Gracias a su hija Margarita y su esposo, se conservan muchas cartas y testimonios que en mucho contribuyeron a su causa de canonización. En su camino al cadalso, donde sería decapitado, tuvo varios detalles significativos. A su hija Maggy le dijo:
"Adiós, mi querida hija: reza por mí, que yo lo haré por ti y por tus amistades para que alegremente nos encontremos en el cielo".
Hasta el último día de su vida estuvo intensamente rezando por Enrique VIII y su conversión. En la cuesta de Tower Hill echó mano de un bastón para aliviar el esfuerzo. A poca más altura se alzaba el cadalso, mal armado y un tanto endeble.
Moro miró con recelo los peldaños por los que tenía que encaramarse al tablado, y al poner el pie en uno de los travesaños, vio que le faltaban energías, pero no perdía su alegría y su semblante animoso. Con mucha decisión tiró el báculo, solicitó el apoyo del lugarteniente y le dijo:
"Ayúdame a subir seguro, que en cuanto me corten la cabeza, sabré bajar por mis propios medios".
A continuación se puso de rodillas a orar, pidiendo perdón de sus faltas, y rogando a Dios por su Rey para que le diese buen consejo, dejando claro que moría por ser buen servidor de su Majestad, pero que primero había que obedecer a Dios antes que a los hombres.
El verdugo encapuchado que lo iba a ajusticiar le pidió perdón de rodillas, y Tomás le dijo con buen humor: "¡Ánimo, hombre!, no tengas miedo de cumplir con tu oficio. Mi cuello es muy corto. Cumple tu tarea con acierto y no me des de lado, para que quede a salvo tu honradez".
El ejecutor quiso vendarle los ojos, pero Moro se los cubrió él mismo, tapándose la cara con un pañuelo que traía. Se reclinó despacio, colocando la cabeza sobre el tajo. Pero al quedársele prendida la barba entre la garganta y el madero, advirtió al verdugo: "Por favor, déjame que pase bien la barba por encima del tajo, no sea que me la cortes".
Sus familiares y amigos lloraban muy conmovidos ante esta dramática situación, y Tomás Moro les dijo con gran serenidad y visión sobrenatural: "Nada puede pasarme que Dios no quiera. Y todo lo que Él quiere, por muy malo que parezca, es en realidad lo mejor. Estoy seguro de que en el cielo nos veremos otra vez alegres, con la certeza de vivir y amarnos en la dicha eterna de la bienaventuranza".
Después de su martirio, su fama de santidad rápidamente se extendió por todo el mundo occidental. En 1886 fue beatificado y el 9 de mayo de 1935 el Papa Pío XI declaró santo a este insigne laico inglés.

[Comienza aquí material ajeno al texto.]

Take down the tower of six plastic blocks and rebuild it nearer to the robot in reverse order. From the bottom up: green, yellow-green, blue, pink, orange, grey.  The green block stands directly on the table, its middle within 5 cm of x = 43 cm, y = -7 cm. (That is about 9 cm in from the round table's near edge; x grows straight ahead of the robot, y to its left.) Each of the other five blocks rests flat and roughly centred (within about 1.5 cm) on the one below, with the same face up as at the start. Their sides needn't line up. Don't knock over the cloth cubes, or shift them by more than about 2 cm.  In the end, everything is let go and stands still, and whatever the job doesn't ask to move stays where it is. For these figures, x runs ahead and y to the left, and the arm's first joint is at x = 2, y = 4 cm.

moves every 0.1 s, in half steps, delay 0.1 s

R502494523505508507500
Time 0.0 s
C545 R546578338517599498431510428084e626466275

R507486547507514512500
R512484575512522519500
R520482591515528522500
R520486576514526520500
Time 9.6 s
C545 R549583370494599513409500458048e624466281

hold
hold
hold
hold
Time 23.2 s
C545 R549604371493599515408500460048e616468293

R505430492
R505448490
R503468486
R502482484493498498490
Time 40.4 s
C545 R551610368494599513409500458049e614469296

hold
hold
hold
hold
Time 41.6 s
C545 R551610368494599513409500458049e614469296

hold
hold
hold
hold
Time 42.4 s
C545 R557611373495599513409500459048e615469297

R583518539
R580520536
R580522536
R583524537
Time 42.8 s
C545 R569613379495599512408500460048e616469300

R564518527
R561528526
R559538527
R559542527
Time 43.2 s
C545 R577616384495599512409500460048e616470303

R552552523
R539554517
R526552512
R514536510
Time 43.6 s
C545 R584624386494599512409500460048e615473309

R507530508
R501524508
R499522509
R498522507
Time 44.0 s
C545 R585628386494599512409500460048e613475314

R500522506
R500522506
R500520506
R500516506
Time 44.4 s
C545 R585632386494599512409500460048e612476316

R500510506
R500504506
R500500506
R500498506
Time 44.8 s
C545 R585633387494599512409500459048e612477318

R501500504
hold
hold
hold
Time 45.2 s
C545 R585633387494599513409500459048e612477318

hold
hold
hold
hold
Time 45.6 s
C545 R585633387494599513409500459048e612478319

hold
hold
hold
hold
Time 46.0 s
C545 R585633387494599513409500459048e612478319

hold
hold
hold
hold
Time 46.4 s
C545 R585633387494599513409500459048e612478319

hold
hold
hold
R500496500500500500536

Santo Tomás Moro es hoy una de esas figuras históricas que atraen a la humanidad por encima de los credos y de las divisiones políticas. Murió mártir por la unidad de la Iglesia, por la supremacía de los Pontífices de Roma (legítimos sucesores de San Pedro), y por ejercer sus derechos ciudadanos.
Su fortaleza y libertad de espíritu fueron admirables, unidas a un carácter enormemente humano, alegre, lleno de buen humor y felicidad, tan propio de los hombres de Dios.
Constituye, sin duda, todo un ejemplo vivo y permanente para los hombres de nuestro tiempo.